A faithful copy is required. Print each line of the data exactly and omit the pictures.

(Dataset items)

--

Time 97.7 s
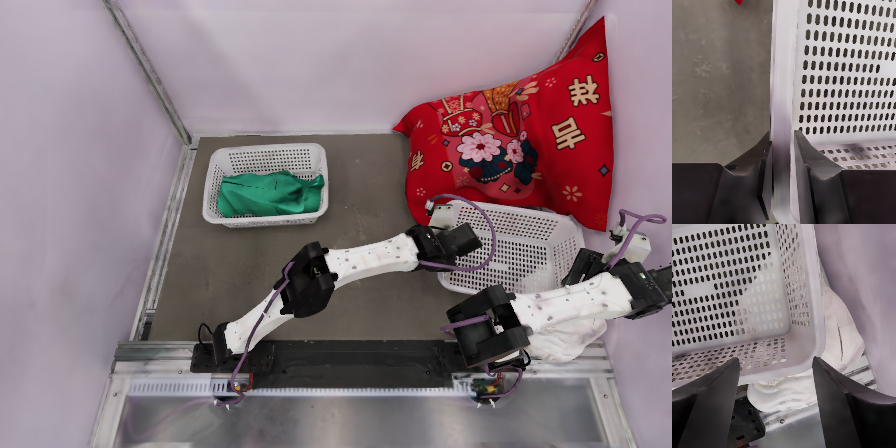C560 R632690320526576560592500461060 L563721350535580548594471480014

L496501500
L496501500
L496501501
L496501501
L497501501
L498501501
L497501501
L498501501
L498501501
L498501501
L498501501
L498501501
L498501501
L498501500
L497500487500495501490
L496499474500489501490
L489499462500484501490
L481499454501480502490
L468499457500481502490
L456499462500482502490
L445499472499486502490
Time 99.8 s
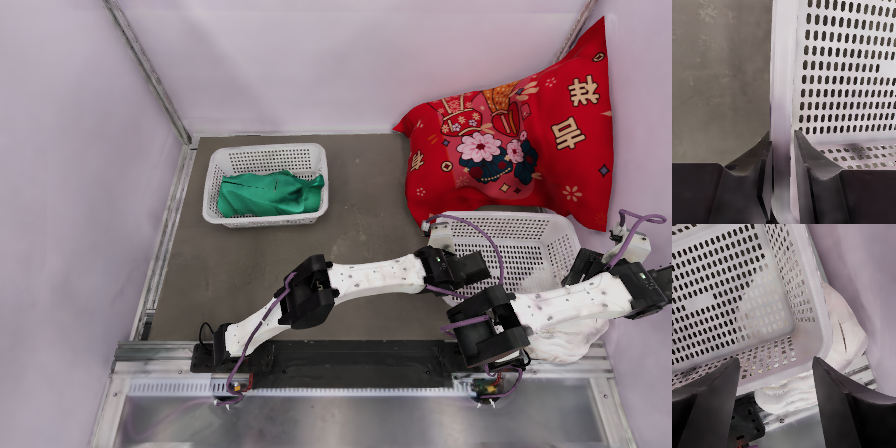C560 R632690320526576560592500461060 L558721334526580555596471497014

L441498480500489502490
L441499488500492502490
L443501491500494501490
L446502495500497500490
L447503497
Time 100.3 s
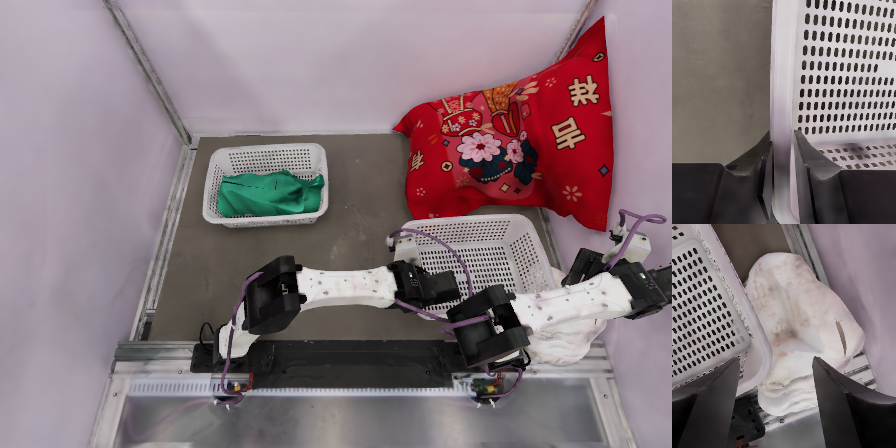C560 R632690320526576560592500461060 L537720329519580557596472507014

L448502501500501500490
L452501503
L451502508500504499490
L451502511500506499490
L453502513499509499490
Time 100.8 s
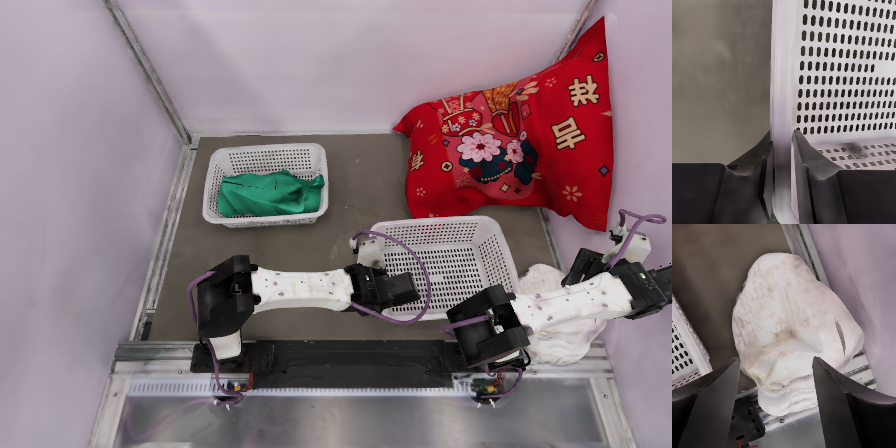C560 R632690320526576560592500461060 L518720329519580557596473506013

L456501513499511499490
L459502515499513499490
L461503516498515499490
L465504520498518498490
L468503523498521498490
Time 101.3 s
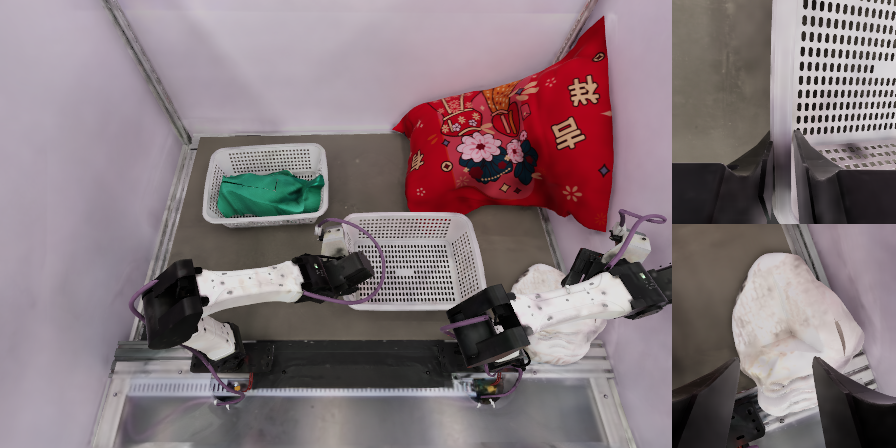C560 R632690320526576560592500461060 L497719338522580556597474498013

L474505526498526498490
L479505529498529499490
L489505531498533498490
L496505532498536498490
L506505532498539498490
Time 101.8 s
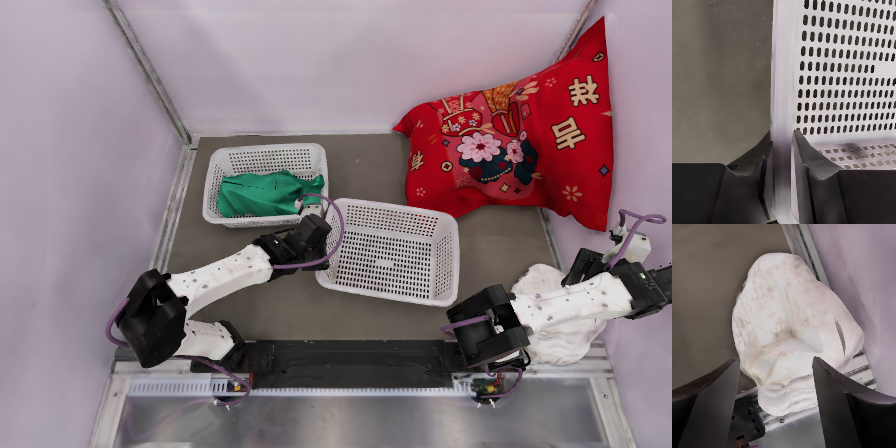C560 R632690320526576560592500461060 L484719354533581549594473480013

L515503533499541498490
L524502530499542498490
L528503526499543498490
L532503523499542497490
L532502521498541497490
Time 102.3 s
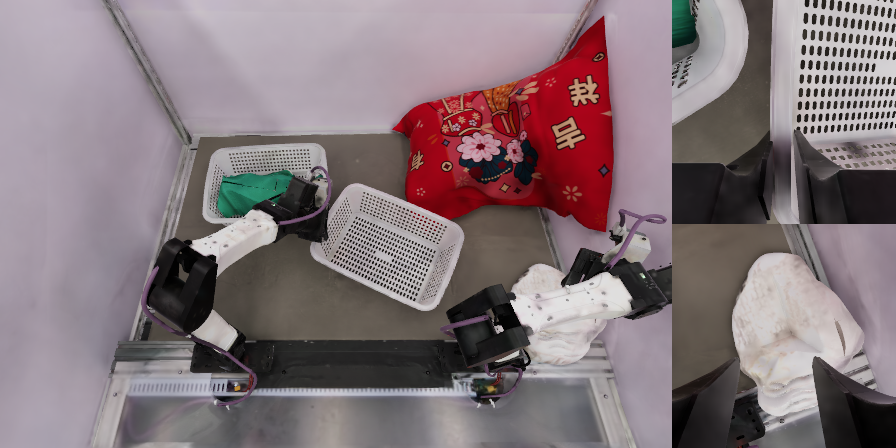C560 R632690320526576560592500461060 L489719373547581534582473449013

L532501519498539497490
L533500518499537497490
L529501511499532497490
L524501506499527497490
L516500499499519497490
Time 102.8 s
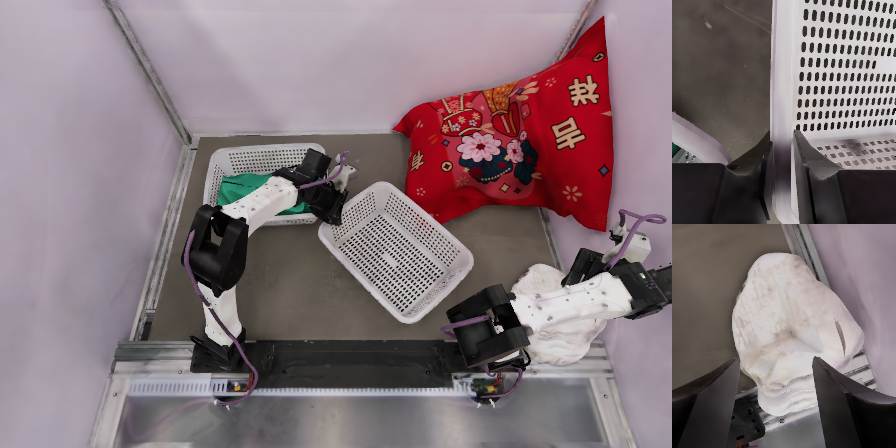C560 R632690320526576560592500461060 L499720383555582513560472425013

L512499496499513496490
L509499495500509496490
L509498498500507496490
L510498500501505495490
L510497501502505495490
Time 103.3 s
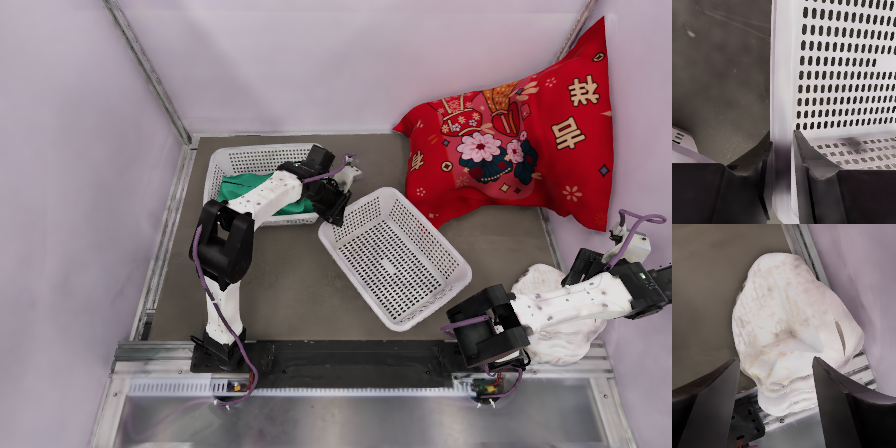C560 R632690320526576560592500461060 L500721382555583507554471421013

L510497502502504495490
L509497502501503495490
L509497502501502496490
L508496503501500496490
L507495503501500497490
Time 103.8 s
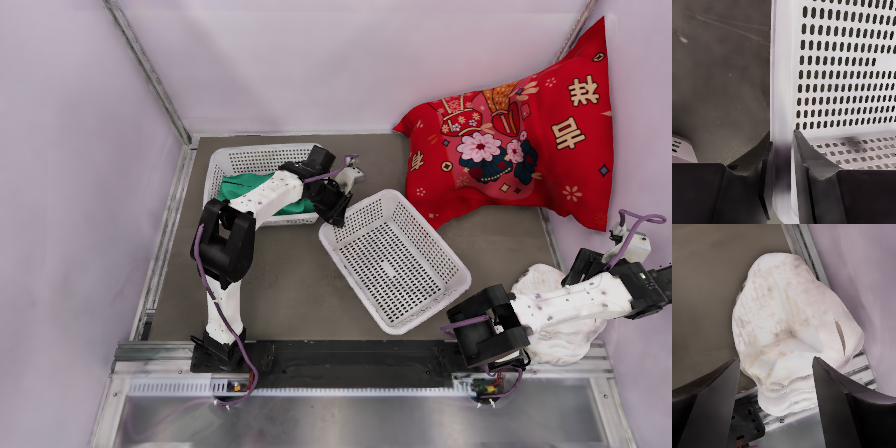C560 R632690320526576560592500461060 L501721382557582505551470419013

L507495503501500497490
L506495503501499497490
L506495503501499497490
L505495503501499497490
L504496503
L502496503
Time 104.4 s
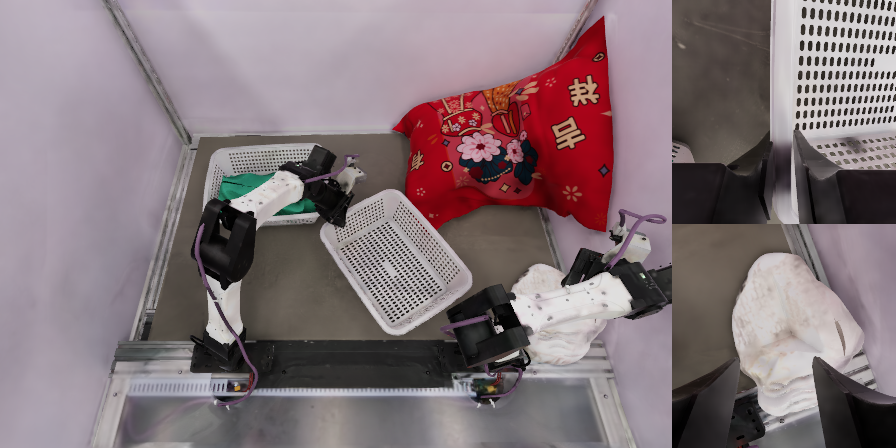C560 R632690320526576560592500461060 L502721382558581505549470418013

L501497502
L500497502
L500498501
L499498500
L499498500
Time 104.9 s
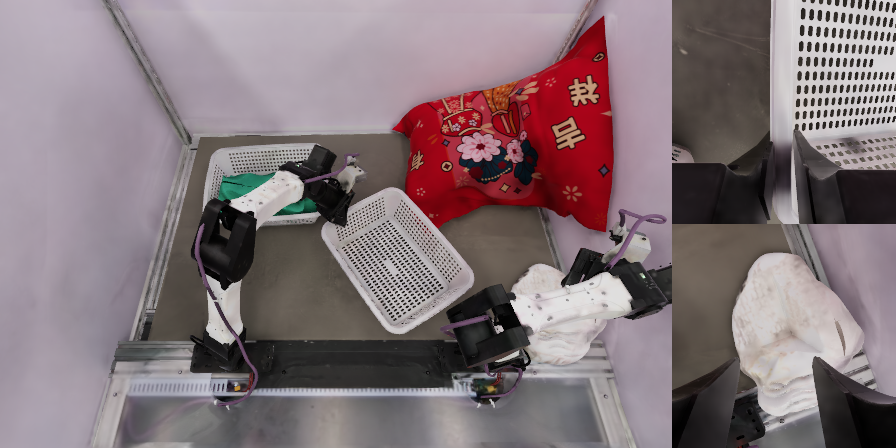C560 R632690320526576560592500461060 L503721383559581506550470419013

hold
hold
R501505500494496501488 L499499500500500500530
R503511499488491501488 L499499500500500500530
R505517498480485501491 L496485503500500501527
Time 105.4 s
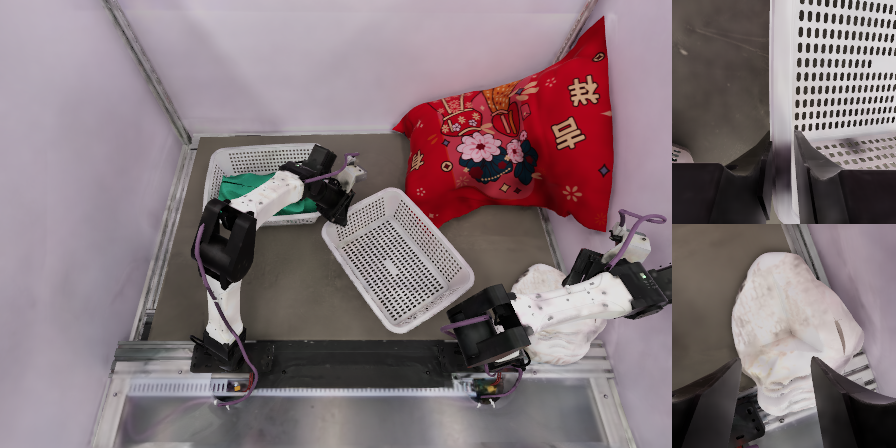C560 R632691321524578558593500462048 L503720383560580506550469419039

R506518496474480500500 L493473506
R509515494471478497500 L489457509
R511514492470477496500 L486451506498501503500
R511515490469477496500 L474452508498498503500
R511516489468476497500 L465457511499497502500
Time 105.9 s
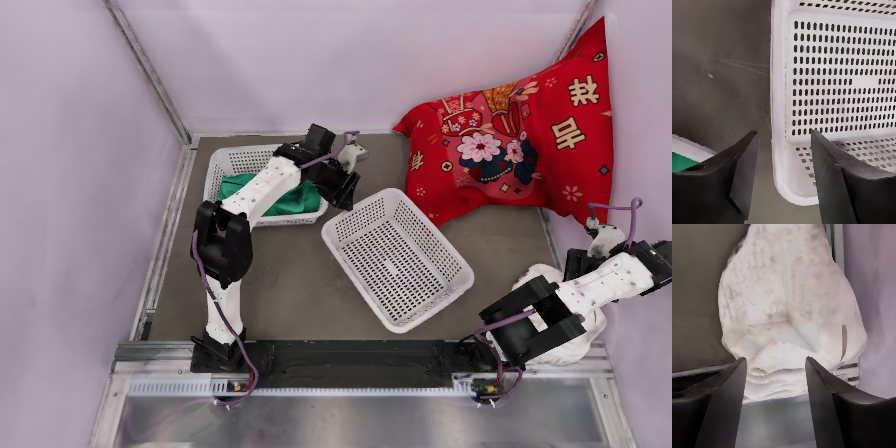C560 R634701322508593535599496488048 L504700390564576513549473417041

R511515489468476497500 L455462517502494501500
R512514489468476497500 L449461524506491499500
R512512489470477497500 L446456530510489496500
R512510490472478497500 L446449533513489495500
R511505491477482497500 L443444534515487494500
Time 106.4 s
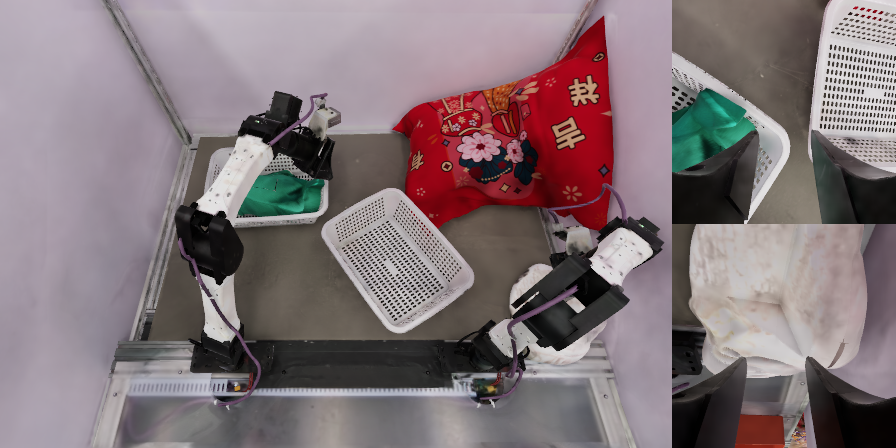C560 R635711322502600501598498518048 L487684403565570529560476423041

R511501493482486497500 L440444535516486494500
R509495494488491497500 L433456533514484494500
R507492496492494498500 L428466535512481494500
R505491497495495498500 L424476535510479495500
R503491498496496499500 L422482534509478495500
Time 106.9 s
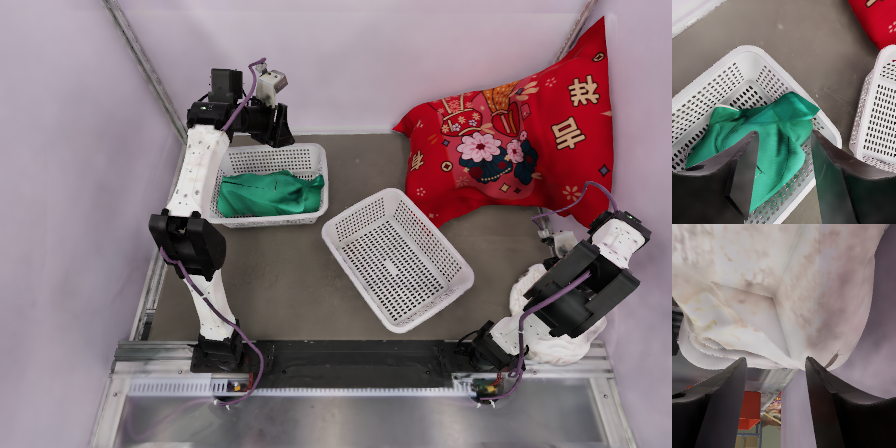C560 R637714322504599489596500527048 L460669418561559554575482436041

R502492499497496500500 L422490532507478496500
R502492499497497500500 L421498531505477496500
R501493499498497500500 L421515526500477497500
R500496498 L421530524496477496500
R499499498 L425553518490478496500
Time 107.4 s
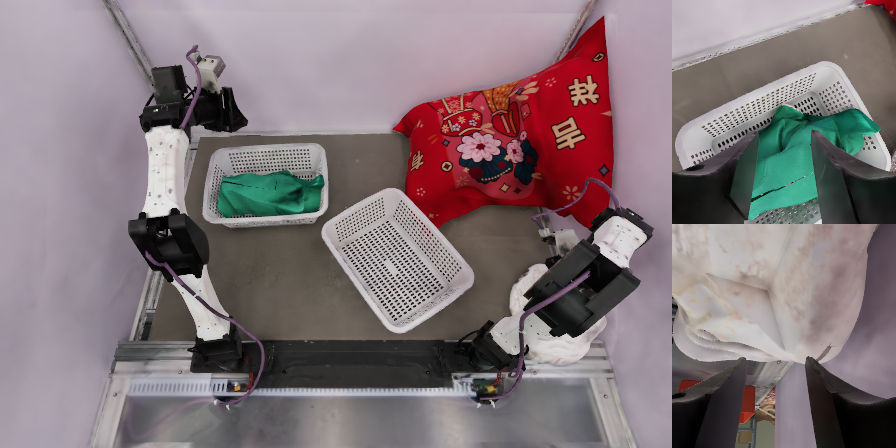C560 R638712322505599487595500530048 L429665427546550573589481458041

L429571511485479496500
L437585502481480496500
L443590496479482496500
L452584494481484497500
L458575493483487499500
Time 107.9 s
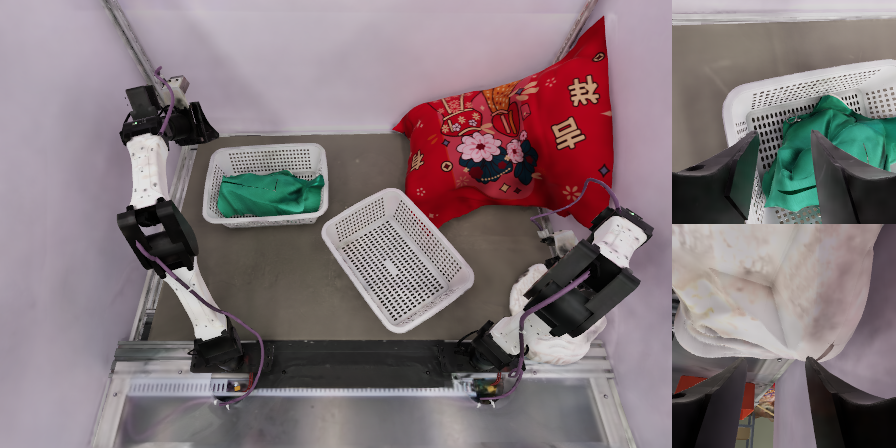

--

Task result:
Time 97.7 s
C560 R632690320526576560592500461060 L563721350535580548594471480014

L496501500
L496501500
L496501501
L496501501
L497501501
L498501501
L497501501
L498501501
L498501501
L498501501
L498501501
L498501501
L498501501
L498501500
L497500487500495501490
L496499474500489501490
L489499462500484501490
L481499454501480502490
L468499457500481502490
L456499462500482502490
L445499472499486502490
Time 99.8 s
C560 R632690320526576560592500461060 L558721334526580555596471497014

L441498480500489502490
L441499488500492502490
L443501491500494501490
L446502495500497500490
L447503497
Time 100.3 s
C560 R632690320526576560592500461060 L537720329519580557596472507014

L448502501500501500490
L452501503
L451502508500504499490
L451502511500506499490
L453502513499509499490
Time 100.8 s
C560 R632690320526576560592500461060 L518720329519580557596473506013

L456501513499511499490
L459502515499513499490
L461503516498515499490
L465504520498518498490
L468503523498521498490
Time 101.3 s
C560 R632690320526576560592500461060 L497719338522580556597474498013

L474505526498526498490
L479505529498529499490
L489505531498533498490
L496505532498536498490
L506505532498539498490
Time 101.8 s
C560 R632690320526576560592500461060 L484719354533581549594473480013

L515503533499541498490
L524502530499542498490
L528503526499543498490
L532503523499542497490
L532502521498541497490
Time 102.3 s
C560 R632690320526576560592500461060 L489719373547581534582473449013

L532501519498539497490
L533500518499537497490
L529501511499532497490
L524501506499527497490
L516500499499519497490
Time 102.8 s
C560 R632690320526576560592500461060 L499720383555582513560472425013

L512499496499513496490
L509499495500509496490
L509498498500507496490
L510498500501505495490
L510497501502505495490
Time 103.3 s
C560 R632690320526576560592500461060 L500721382555583507554471421013

L510497502502504495490
L509497502501503495490
L509497502501502496490
L508496503501500496490
L507495503501500497490
Time 103.8 s
C560 R632690320526576560592500461060 L501721382557582505551470419013

L507495503501500497490
L506495503501499497490
L506495503501499497490
L505495503501499497490
L504496503
L502496503
Time 104.4 s
C560 R632690320526576560592500461060 L502721382558581505549470418013

L501497502
L500497502
L500498501
L499498500
L499498500
Time 104.9 s
C560 R632690320526576560592500461060 L503721383559581506550470419013

hold
hold
R501505500494496501488 L499499500500500500530
R503511499488491501488 L499499500500500500530
R505517498480485501491 L496485503500500501527
Time 105.4 s
C560 R632691321524578558593500462048 L503720383560580506550469419039

R506518496474480500500 L493473506
R509515494471478497500 L489457509
R511514492470477496500 L486451506498501503500
R511515490469477496500 L474452508498498503500
R511516489468476497500 L465457511499497502500
Time 105.9 s
C560 R634701322508593535599496488048 L504700390564576513549473417041

R511515489468476497500 L455462517502494501500
R512514489468476497500 L449461524506491499500
R512512489470477497500 L446456530510489496500
R512510490472478497500 L446449533513489495500
R511505491477482497500 L443444534515487494500
Time 106.4 s
C560 R635711322502600501598498518048 L487684403565570529560476423041

R511501493482486497500 L440444535516486494500
R509495494488491497500 L433456533514484494500
R507492496492494498500 L428466535512481494500
R505491497495495498500 L424476535510479495500
R503491498496496499500 L422482534509478495500
Time 106.9 s
C560 R637714322504599489596500527048 L460669418561559554575482436041

R502492499497496500500 L422490532507478496500
R502492499497497500500 L421498531505477496500
R501493499498497500500 L421515526500477497500
R500496498 L421530524496477496500
R499499498 L425553518490478496500
Time 107.4 s
C560 R638712322505599487595500530048 L429665427546550573589481458041

L429571511485479496500
L437585502481480496500
L443590496479482496500
L452584494481484497500
L458575493483487499500
Time 107.9 s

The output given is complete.